Pero eso no era todo. A Sosa lo habían asesinado para cobrar pólizas de seguro que le habían sacado falsificándole el documento y la firma.
La fuente dijo más: que no era el único caso, que podía haber seis o siete más, cometidos de idéntica manera por una misma banda.
Al día siguiente, El Compromiso publicó la primicia con un título que, por lo certero, quedó grabado en la historia criminal del país: “La banda de los seguros de muerte”.
Los criminales y sus crímenes
Cuando se publicó la información, ya había siete detenidos en la causa. La fuente le dijo al periodista que la fiscal creía que Daniel Stedile era el jefe y cerebro de la banda; que otros dos detenidos, el abogado marplatense Osvaldo Mairal y Héctor Noble eran los encargados del papelerío para las estafas; que Alejandro Focchi, oriundo de Tandil, le había ofrecido a Sosa el “empleo” con Stedile; que Fernando Gugliermetti, balcarceño, era el “pesado” del grupo; y que María Gladys Espinosa, la esposa de Noble, era la beneficiaria del seguro trucho. También le habló de un prófugo, Juan Marcelo Quiroga.
La investigación había empezado por la muerte de Sosa, pero pronto se había topado con casos similares. Uno de ellos era la sospechosa muerte del remisero de Balcarse Oscar Eduardo Romero, de 35 años. Su cuerpo apareció el 22 de agosto de 1997 dentro de su Renault 19 en el fondo de un arroyo de la localidad de Pila, camino a Mar del Plata. No había rastros de ningún accidente automovilístico y la caja de cambios del auto estaba en punto muerto. La autopsia había revelado que el golpe en la cabeza que había provocado su muerte no podía ser consecuencia de la caída del auto en el agua. Romero también figuraba como directivo de empresas fantasmas. Y tenía dos seguros de vida. El beneficiario de uno era Stedile, que firmaba como su socio; el de la otra póliza era la esposa de Stedile.
Otro caso era el de Raúl Osvaldo Jaureguibehere. Su cadáver apareció el 5 de mayo de 1996 en el Puerto de Mar del Plata. El expediente quedó archivado como accidente hasta que se lo conectó con la banda: los beneficiarios de su sucesión y de un seguro de vida eran Stedile, Mairal y Gugliermetti.
La fiscal investigaba también las muertes de Miguel Ángel Lucas y de Alberto Daniel Abulafia, que habían sido caratuladas también como accidentales. Los dos tenían seguros de vida a nombre de algunos de los integrantes de la banda.
Revisando las fechas de las muertes se veía que “la banda de los seguros de muerte” había actuado impunemente durante casi siete años.
Juicio y condenas
El juicio comenzó en agosto de 2003, con cinco acusados sentados la sala. El Tribunal en lo Criminal N°1 de Dolores, integrado por los jueces Analía Ávalos, José Luis Macchi y Carlos Colombo, dio por probado que el abogado Osvaldo Mairal, Daniel Stedile, alias “El Arcángel”, Héctor Noble y Fernando Gugliermetti integraban una asociación ilícita que cobró dinero de las compañías de seguros con pólizas que contrataron a nombre de personas a las que engañaron y mataron. Los jueces también dieron por probado que Marissa Espinosa era cómplice de la banda.
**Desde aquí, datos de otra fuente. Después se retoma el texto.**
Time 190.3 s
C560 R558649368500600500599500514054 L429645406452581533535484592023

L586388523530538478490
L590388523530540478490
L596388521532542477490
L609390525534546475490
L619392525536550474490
El fallo se conoció en septiembre: Daniel Stedile y Jorge Gugliermetti fueron condenados a reclusión perpetua; Osvaldo Mairal y Héctor Noble a prisión perpetua; y Marissa Espinosa recibió una pena de cuatro años y cuatro meses de prisión.
El tribunal los condenó solamente por las muertes de Antonio Florentino Sosa y Alberto Daniel Abulafia, ya que los jueces consideraron que no había pruebas suficientes en el resto de los casos.